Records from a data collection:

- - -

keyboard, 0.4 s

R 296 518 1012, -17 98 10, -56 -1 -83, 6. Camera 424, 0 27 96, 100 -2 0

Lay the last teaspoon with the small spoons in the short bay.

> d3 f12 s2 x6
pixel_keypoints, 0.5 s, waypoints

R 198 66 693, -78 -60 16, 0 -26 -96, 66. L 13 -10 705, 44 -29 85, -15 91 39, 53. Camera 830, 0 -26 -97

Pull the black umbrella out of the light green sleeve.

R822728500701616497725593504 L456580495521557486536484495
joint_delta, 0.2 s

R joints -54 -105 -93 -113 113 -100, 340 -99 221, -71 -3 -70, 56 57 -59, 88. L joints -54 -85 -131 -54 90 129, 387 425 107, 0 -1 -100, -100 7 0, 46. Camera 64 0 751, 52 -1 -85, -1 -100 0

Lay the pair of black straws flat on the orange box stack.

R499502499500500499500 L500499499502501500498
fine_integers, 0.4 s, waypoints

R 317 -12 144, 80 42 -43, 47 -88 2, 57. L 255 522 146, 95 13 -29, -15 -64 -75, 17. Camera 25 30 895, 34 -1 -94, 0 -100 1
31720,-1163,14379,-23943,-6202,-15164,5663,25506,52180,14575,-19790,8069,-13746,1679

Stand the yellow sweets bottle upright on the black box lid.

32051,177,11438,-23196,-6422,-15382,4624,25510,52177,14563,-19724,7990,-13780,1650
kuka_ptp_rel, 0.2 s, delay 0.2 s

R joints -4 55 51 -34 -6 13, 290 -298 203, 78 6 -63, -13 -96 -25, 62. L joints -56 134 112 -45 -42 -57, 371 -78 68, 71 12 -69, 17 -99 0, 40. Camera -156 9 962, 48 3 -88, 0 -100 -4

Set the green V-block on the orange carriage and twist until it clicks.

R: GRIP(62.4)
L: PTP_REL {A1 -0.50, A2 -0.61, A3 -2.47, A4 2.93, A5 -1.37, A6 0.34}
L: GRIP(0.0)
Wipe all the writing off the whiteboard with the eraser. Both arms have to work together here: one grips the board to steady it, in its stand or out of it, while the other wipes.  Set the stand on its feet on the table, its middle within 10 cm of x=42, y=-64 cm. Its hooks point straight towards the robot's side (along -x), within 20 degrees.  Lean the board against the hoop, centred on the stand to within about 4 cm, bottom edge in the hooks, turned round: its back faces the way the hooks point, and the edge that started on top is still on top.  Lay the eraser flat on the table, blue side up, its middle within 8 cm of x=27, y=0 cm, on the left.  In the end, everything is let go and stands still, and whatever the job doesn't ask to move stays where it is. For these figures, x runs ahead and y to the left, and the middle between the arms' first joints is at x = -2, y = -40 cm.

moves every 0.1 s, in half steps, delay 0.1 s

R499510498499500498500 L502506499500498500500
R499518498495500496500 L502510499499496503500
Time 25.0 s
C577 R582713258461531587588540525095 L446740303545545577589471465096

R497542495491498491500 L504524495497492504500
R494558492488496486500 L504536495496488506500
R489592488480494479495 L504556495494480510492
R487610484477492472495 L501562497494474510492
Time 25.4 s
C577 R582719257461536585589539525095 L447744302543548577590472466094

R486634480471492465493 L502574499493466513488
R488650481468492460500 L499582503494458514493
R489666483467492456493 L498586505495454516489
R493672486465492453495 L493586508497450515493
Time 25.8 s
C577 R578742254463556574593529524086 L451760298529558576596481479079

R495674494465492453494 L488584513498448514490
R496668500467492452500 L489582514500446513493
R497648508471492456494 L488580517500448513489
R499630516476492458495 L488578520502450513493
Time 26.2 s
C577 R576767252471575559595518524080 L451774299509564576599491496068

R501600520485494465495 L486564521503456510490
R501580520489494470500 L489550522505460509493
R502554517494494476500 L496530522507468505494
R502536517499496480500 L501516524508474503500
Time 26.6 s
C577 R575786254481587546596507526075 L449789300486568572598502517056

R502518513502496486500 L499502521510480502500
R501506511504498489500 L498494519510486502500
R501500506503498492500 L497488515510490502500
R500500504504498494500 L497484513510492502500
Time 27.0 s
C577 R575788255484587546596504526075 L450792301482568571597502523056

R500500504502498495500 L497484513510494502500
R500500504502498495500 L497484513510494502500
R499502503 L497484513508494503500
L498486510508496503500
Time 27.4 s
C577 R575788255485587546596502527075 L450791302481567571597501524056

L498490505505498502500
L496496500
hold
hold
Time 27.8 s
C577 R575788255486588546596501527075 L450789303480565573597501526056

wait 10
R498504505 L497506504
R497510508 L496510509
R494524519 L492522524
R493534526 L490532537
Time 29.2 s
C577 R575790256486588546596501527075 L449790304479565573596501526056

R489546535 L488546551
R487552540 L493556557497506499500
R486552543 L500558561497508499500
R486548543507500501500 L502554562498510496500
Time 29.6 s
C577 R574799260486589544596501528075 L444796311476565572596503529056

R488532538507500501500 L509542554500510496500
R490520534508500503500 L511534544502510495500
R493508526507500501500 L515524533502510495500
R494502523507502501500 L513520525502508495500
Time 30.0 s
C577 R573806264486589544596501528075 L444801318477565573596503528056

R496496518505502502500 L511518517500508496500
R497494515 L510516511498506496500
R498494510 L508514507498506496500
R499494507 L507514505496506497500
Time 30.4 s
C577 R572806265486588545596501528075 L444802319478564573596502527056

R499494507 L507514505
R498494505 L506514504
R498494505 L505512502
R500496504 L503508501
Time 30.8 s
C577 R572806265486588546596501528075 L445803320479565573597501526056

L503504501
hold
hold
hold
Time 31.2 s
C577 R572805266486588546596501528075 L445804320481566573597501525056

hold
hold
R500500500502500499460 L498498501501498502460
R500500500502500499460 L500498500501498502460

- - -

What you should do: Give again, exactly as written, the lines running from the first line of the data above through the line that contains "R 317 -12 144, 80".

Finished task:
keyboard, 0.4 s

R 296 518 1012, -17 98 10, -56 -1 -83, 6. Camera 424, 0 27 96, 100 -2 0

Lay the last teaspoon with the small spoons in the short bay.

> d3 f12 s2 x6
pixel_keypoints, 0.5 s, waypoints

R 198 66 693, -78 -60 16, 0 -26 -96, 66. L 13 -10 705, 44 -29 85, -15 91 39, 53. Camera 830, 0 -26 -97

Pull the black umbrella out of the light green sleeve.

R822728500701616497725593504 L456580495521557486536484495
joint_delta, 0.2 s

R joints -54 -105 -93 -113 113 -100, 340 -99 221, -71 -3 -70, 56 57 -59, 88. L joints -54 -85 -131 -54 90 129, 387 425 107, 0 -1 -100, -100 7 0, 46. Camera 64 0 751, 52 -1 -85, -1 -100 0

Lay the pair of black straws flat on the orange box stack.

R499502499500500499500 L500499499502501500498
fine_integers, 0.4 s, waypoints

R 317 -12 144, 80 42 -43, 47 -88 2, 57. L 255 522 146, 95 13 -29, -15 -64 -75, 17. Camera 25 30 895, 34 -1 -94, 0 -100 1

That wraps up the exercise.